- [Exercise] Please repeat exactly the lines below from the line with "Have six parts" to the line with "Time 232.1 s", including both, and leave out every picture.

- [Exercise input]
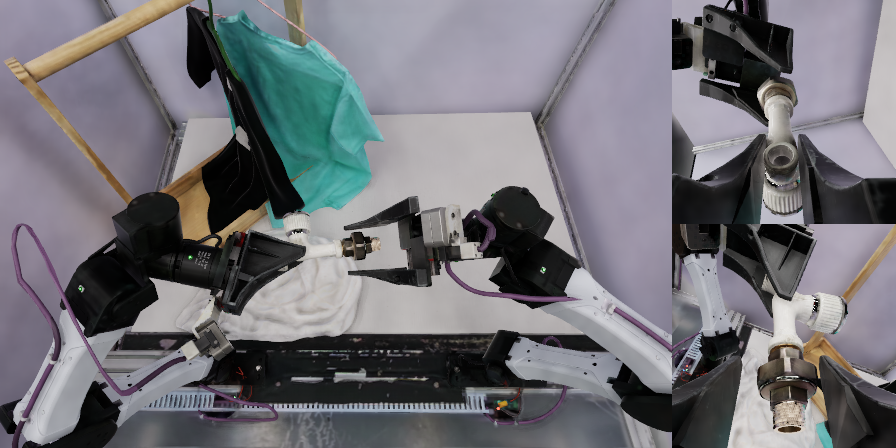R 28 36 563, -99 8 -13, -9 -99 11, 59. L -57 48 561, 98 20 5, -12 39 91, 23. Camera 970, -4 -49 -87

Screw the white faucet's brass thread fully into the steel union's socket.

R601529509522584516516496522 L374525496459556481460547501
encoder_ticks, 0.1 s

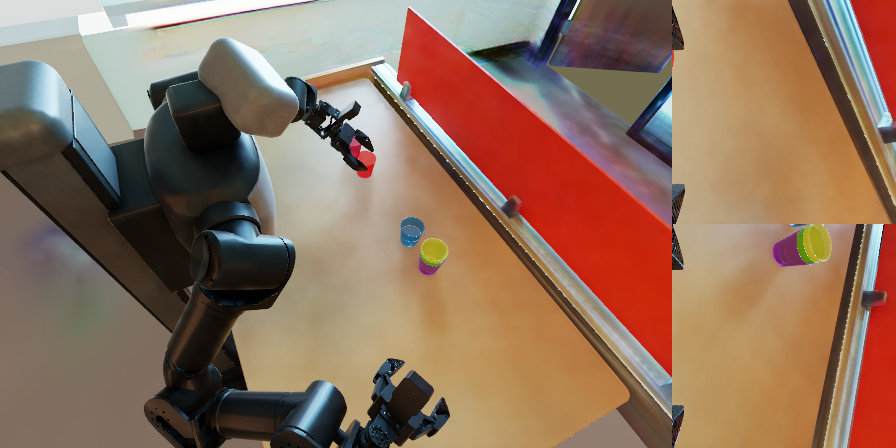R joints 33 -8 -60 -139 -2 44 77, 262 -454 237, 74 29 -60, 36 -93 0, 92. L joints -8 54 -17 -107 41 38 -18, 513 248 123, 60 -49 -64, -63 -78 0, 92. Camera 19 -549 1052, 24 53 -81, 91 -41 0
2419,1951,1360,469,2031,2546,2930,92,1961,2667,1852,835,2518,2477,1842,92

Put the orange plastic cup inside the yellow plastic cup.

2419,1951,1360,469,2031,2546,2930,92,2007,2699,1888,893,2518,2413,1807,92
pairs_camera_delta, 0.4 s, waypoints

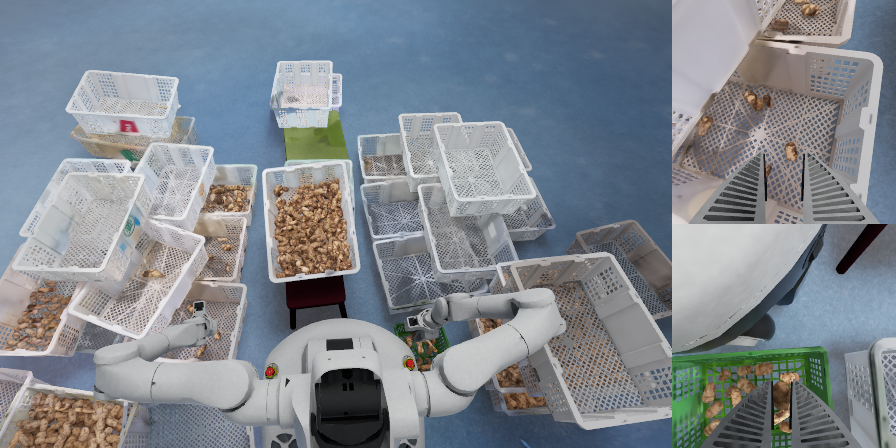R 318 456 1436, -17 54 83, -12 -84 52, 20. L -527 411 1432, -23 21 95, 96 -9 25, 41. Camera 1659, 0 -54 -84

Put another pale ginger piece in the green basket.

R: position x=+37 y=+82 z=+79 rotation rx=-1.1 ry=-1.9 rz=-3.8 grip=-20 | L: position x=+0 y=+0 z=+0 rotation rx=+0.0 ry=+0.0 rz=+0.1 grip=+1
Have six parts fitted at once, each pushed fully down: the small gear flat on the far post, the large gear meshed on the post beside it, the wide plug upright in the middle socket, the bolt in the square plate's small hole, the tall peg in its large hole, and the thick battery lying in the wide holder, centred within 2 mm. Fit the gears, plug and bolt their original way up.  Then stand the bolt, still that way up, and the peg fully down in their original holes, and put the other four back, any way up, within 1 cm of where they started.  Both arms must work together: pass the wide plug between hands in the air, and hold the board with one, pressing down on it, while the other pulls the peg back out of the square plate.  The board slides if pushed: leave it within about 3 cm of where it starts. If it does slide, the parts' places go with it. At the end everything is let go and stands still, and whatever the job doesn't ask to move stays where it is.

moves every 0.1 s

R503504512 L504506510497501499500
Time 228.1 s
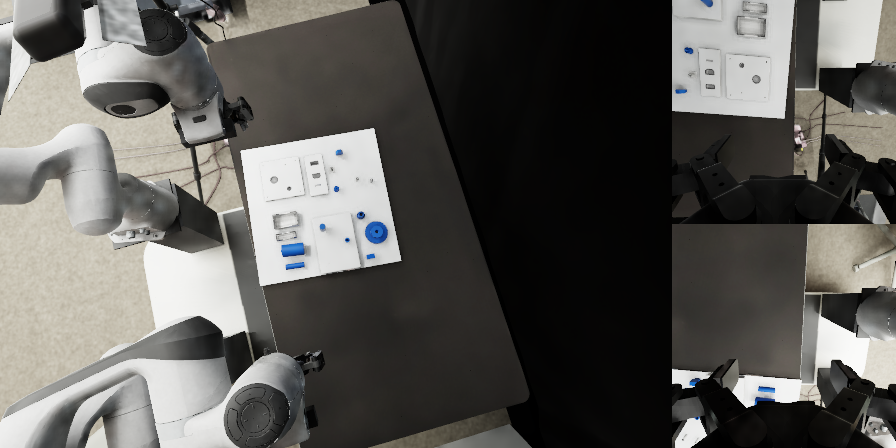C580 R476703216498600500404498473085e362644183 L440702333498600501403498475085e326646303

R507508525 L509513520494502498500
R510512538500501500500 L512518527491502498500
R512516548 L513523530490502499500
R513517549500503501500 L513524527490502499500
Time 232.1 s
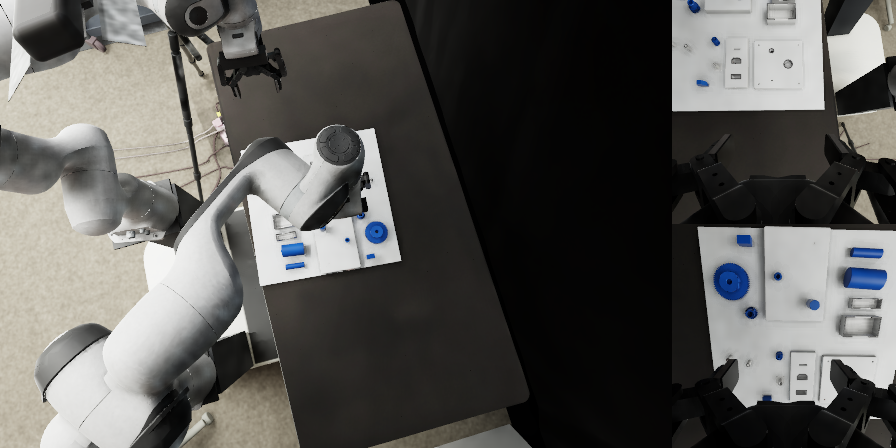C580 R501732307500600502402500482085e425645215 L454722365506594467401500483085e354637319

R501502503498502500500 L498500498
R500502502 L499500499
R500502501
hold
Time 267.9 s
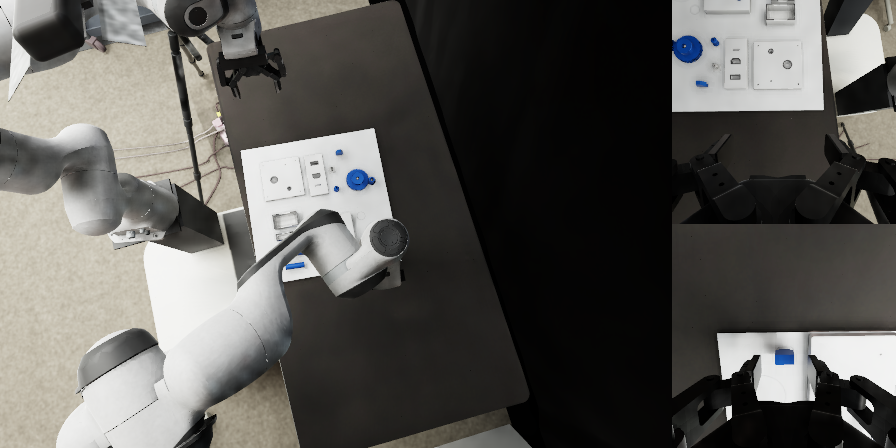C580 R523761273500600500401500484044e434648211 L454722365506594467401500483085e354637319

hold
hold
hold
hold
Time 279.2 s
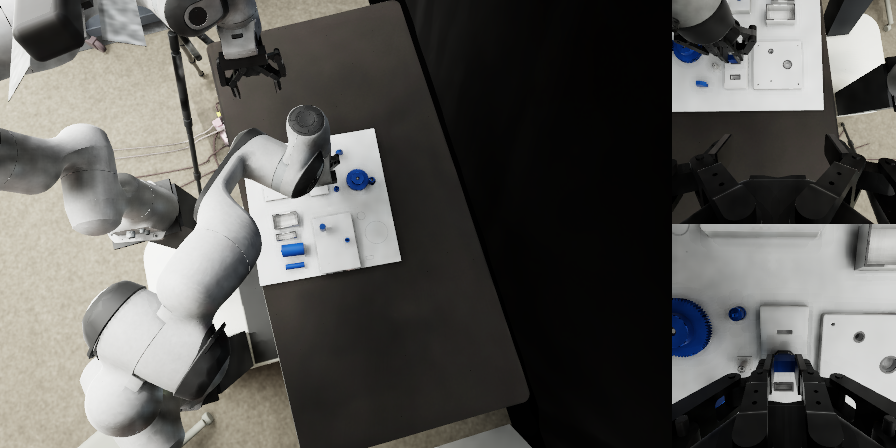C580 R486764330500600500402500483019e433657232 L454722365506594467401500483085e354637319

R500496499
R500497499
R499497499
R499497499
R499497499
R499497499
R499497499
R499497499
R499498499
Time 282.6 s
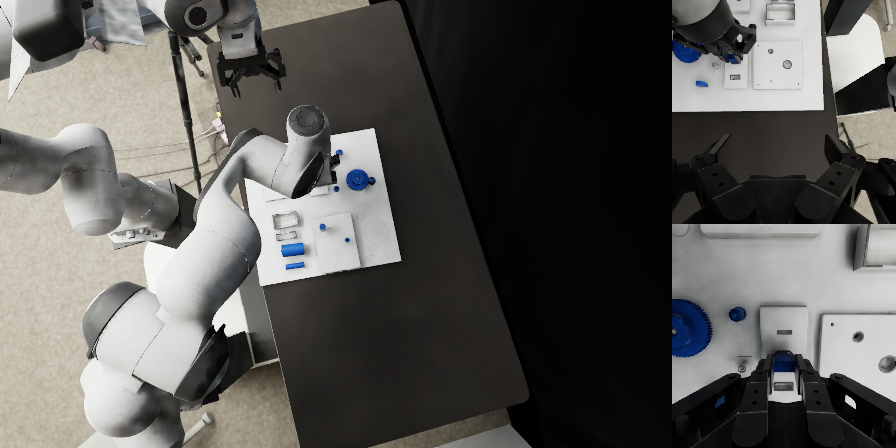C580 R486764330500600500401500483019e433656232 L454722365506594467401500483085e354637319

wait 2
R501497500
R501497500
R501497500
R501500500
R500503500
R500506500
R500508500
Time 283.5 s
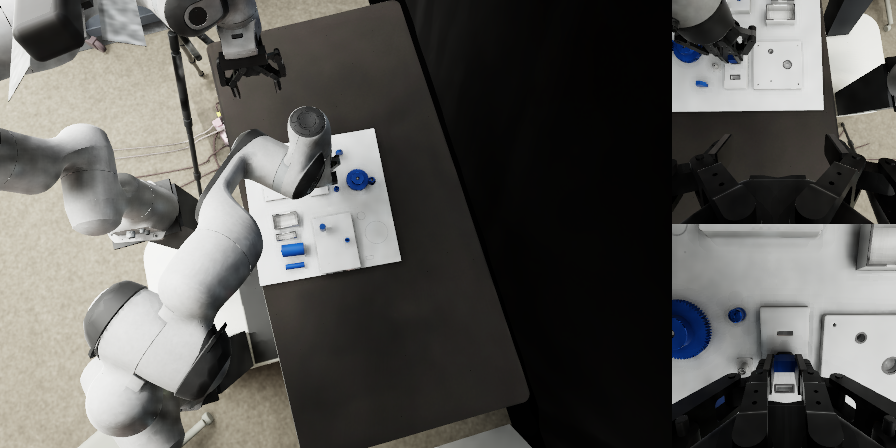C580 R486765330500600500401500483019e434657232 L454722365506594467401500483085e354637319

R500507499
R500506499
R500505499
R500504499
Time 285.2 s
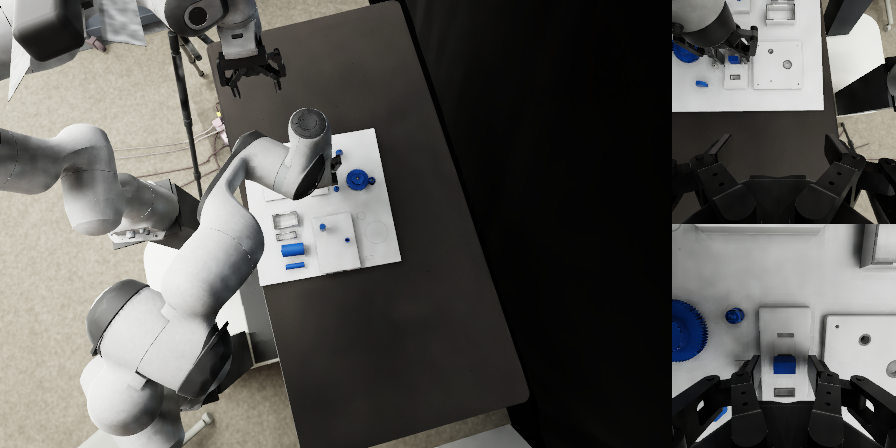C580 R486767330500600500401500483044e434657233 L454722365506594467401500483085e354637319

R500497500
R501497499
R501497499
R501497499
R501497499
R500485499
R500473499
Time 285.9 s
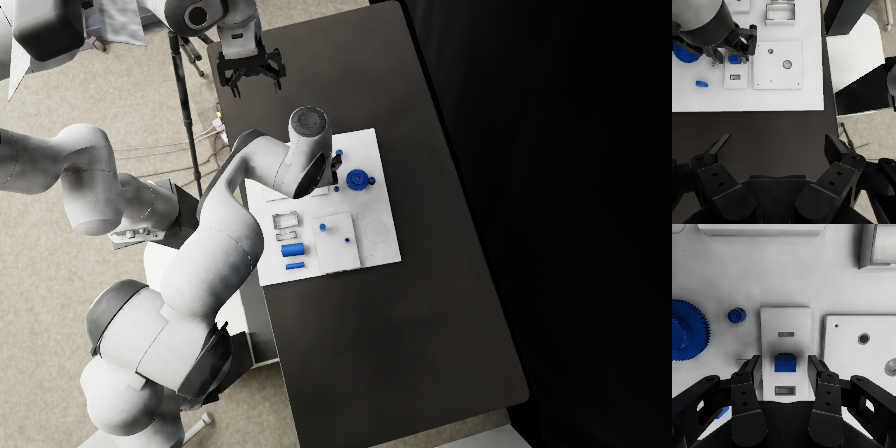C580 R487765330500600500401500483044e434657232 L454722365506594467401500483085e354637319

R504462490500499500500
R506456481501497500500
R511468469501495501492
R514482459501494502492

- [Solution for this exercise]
Have six parts fitted at once, each pushed fully down: the small gear flat on the far post, the large gear meshed on the post beside it, the wide plug upright in the middle socket, the bolt in the square plate's small hole, the tall peg in its large hole, and the thick battery lying in the wide holder, centred within 2 mm. Fit the gears, plug and bolt their original way up.  Then stand the bolt, still that way up, and the peg fully down in their original holes, and put the other four back, any way up, within 1 cm of where they started.  Both arms must work together: pass the wide plug between hands in the air, and hold the board with one, pressing down on it, while the other pulls the peg back out of the square plate.  The board slides if pushed: leave it within about 3 cm of where it starts. If it does slide, the parts' places go with it. At the end everything is let go and stands still, and whatever the job doesn't ask to move stays where it is.

moves every 0.1 s

R503504512 L504506510497501499500
Time 228.1 s
C580 R476703216498600500404498473085e362644183 L440702333498600501403498475085e326646303

R507508525 L509513520494502498500
R510512538500501500500 L512518527491502498500
R512516548 L513523530490502499500
R513517549500503501500 L513524527490502499500
Time 232.1 s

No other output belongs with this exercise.